Every company that's ever told a youngster, 'You don't have experience, I can't hire you', should go back and look at itself and its moral stance.
KRS also runs a self-funded internship for 12 developers each year. "It's a big number for our size of company," says
Steyn. "We start with classroom training for two months. They're not treated as students, they're treated as people on projects, using Agile processes, but in a training environment."
About half of the trainees are taken into KRS' projects, and the rest are placed with clients, like Alan Grey or Paarl Media, "who love the fact that we've trained up these people to a point where they can step into projects and be useful," says Steyn.
This is the company's fresh blood, she adds. "It's these people who are keeping us young, keeping this can-do attitude in the company.
"Our youth believe that when they get the degree, it's going to open doors for them. It's not, because there is a gap between the educational world and what business wants, and it's up to the business world to bridge it.
We owe it to our youth.
"And every company that's ever told a youngster, 'You don't have experience, I can't hire you', should go back and look at itself and its moral stance."

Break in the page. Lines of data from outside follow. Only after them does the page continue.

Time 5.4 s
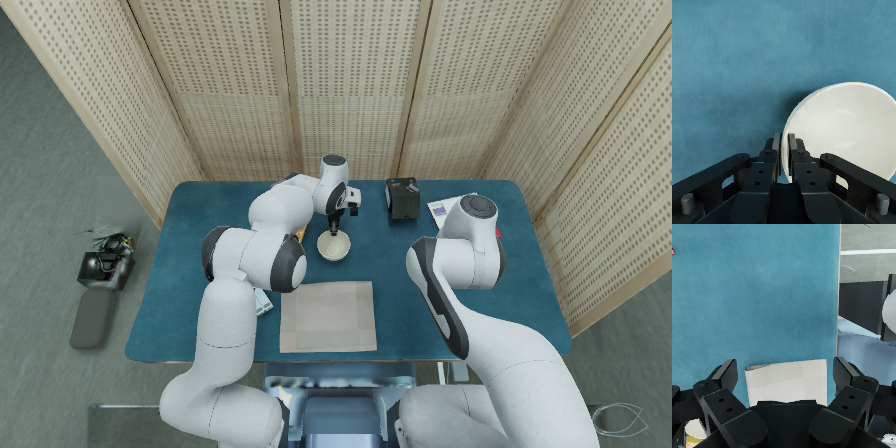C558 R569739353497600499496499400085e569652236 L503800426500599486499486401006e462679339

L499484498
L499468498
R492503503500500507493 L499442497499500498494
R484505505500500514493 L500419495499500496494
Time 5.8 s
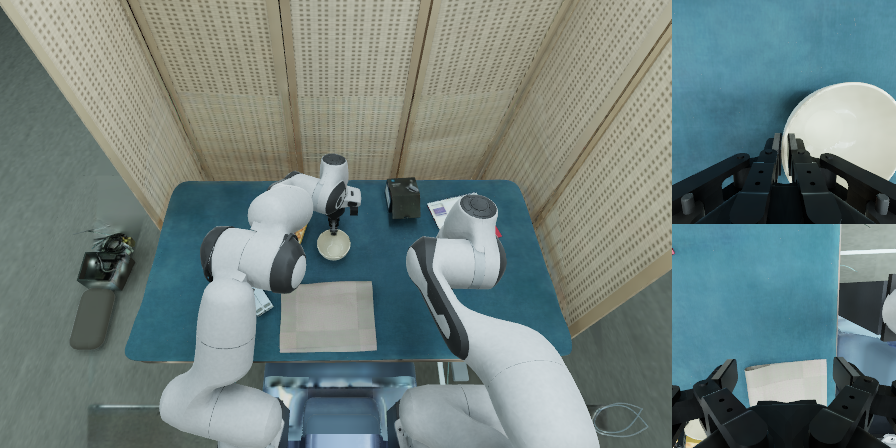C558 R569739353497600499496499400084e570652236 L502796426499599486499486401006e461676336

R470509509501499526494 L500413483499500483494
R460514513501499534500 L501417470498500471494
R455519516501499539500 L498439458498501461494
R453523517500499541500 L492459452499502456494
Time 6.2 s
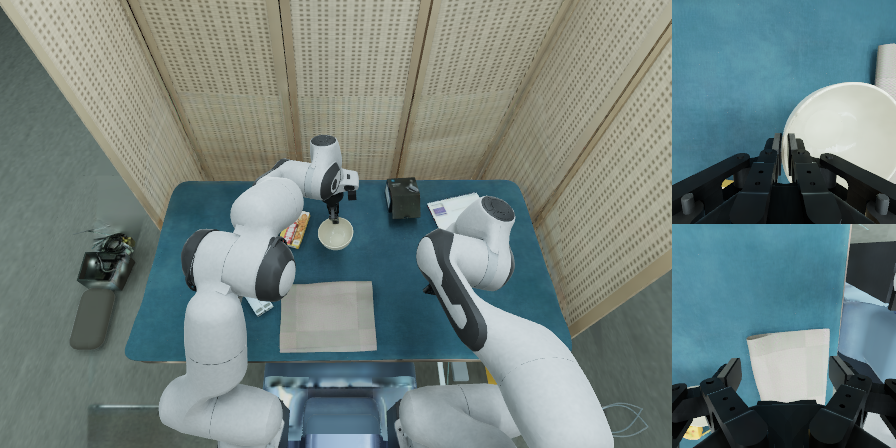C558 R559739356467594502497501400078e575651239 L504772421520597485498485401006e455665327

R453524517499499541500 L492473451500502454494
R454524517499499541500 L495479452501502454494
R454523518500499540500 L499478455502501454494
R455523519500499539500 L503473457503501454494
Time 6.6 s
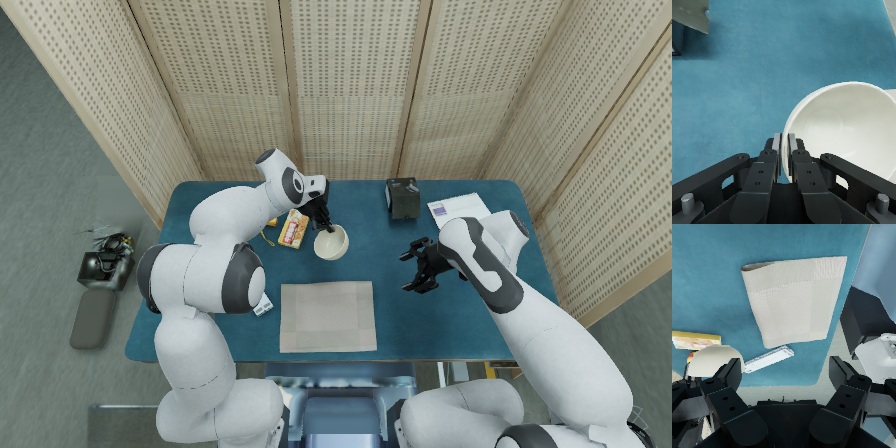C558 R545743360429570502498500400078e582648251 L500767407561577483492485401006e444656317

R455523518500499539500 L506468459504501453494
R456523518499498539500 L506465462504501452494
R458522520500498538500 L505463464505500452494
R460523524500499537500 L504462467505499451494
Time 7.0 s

She believes many small to medium software development companies are doing their best to grow skills, but not enough is done by corporates. "I don't see enough investment in our youth. Most corporate internships involve taking someone in, putting them in a corner and hoping that they'll pick up something by osmosis."

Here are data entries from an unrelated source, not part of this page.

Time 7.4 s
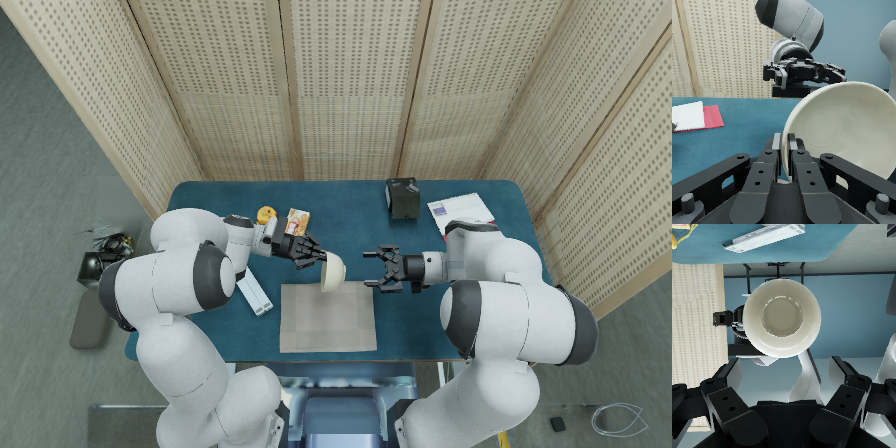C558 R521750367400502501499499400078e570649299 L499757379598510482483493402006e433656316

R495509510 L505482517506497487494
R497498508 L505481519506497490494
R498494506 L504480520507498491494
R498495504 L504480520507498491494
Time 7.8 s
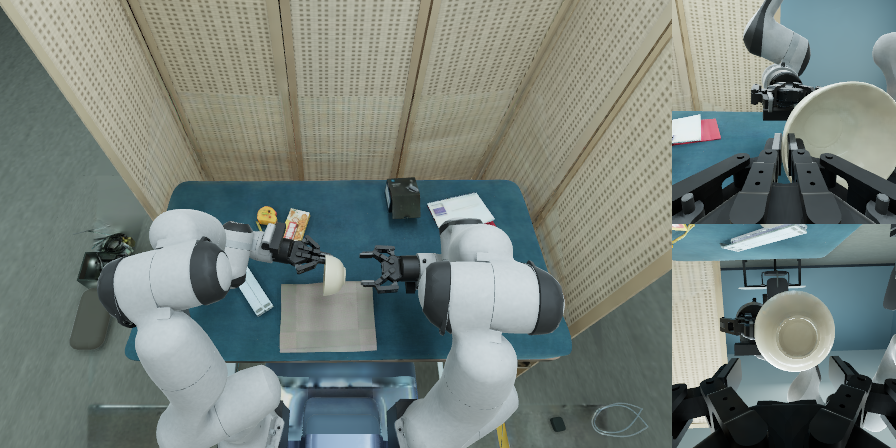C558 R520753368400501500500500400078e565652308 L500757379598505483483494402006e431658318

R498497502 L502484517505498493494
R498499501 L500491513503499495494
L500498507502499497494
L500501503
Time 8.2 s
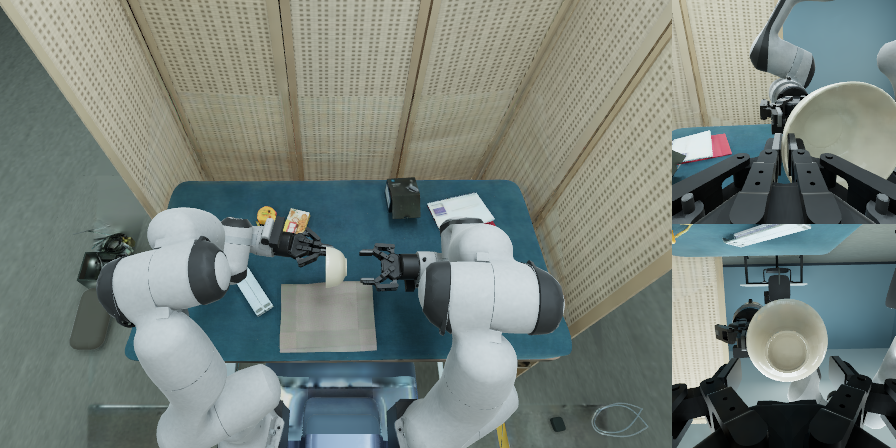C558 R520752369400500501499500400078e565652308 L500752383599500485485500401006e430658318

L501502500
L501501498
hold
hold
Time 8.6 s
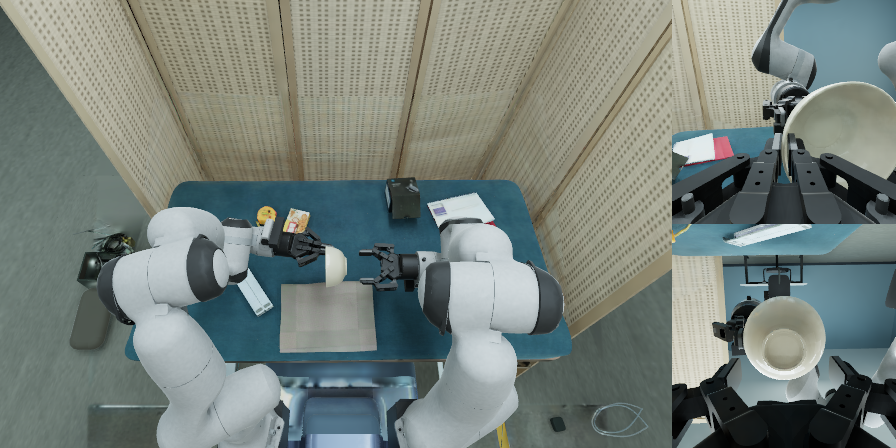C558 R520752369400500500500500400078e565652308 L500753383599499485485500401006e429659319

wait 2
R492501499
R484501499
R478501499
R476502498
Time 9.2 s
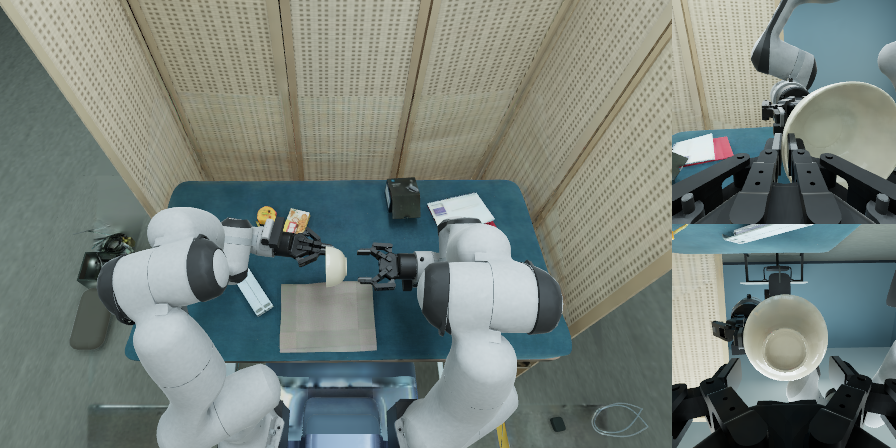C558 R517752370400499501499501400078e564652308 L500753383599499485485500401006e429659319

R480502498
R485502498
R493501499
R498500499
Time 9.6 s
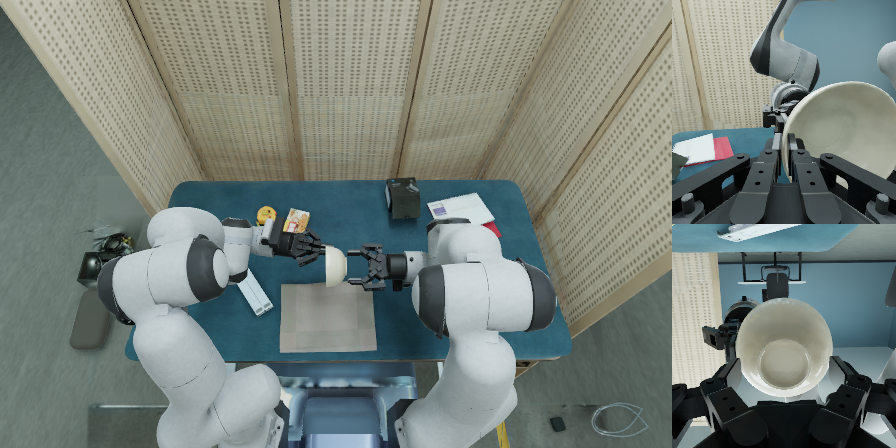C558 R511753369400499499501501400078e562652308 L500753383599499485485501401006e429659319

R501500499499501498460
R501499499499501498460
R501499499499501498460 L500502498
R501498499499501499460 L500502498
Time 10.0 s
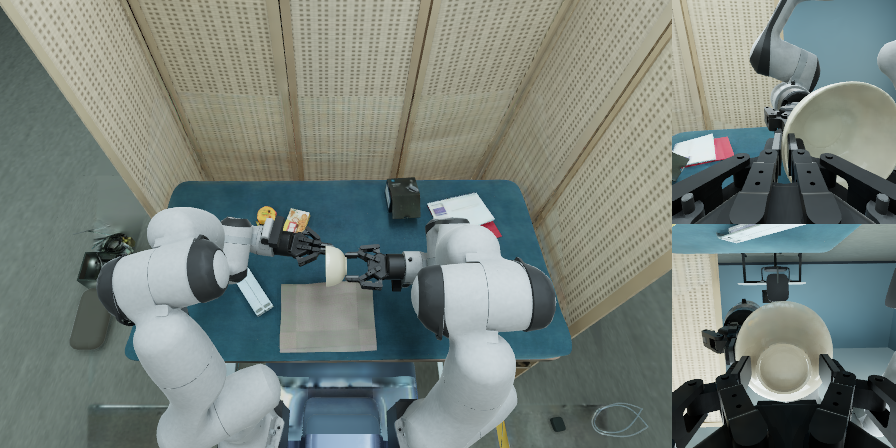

This is not good enough, Steyn says. "They're going through the trouble and the expense of doing those degrees. Let's make sure every one of them finds a job."
Coding is important
Should coding be taught at school, or should South Africa fi rst sort out other priorities, like electricity, water and nutrition, or even maths and science teaching?

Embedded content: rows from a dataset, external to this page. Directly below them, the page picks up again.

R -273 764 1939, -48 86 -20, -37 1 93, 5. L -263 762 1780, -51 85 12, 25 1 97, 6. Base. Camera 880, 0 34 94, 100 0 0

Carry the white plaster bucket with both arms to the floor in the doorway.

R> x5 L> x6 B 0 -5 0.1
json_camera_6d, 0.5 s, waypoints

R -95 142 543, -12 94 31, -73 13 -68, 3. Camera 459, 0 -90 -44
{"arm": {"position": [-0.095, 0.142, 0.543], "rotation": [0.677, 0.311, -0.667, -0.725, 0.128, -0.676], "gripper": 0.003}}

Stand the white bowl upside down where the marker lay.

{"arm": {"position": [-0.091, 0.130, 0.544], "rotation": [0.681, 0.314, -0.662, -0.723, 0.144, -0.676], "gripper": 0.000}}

As programmers like to say, there are two kinds of people: you either make the code or you use the code. "It's exceedingly important that we have more people able to make code," says Lorraine Steyn, founder of KRS. "Having the ability to code is like being artistic - not everyone is going to be able to do it. But we must give the opportunity to those who do have the ability.
"It's like saying, because we are hungry, let's not have art. It's short-sighted. We have to create opportunities for people who discover they have the talent for coding, because they are going to fly. It's going to catapult them out of their circumstances. The people I have seen, who have come from poor villages, always pay back - they bring the money back to their families. Whatever we do, we can't only worry about feeding, and we have to teach people to fish, too.
"Coding is important. We must keep on doing what we can to make it popular and accessible and we must keep on focusing on women - for women to be missing out on this incredibly important career opportunity simply because they are a bit put off, it's doing themselves and the industry no good. We are missing out on these potentially great people and they are missing out on a potentially great career."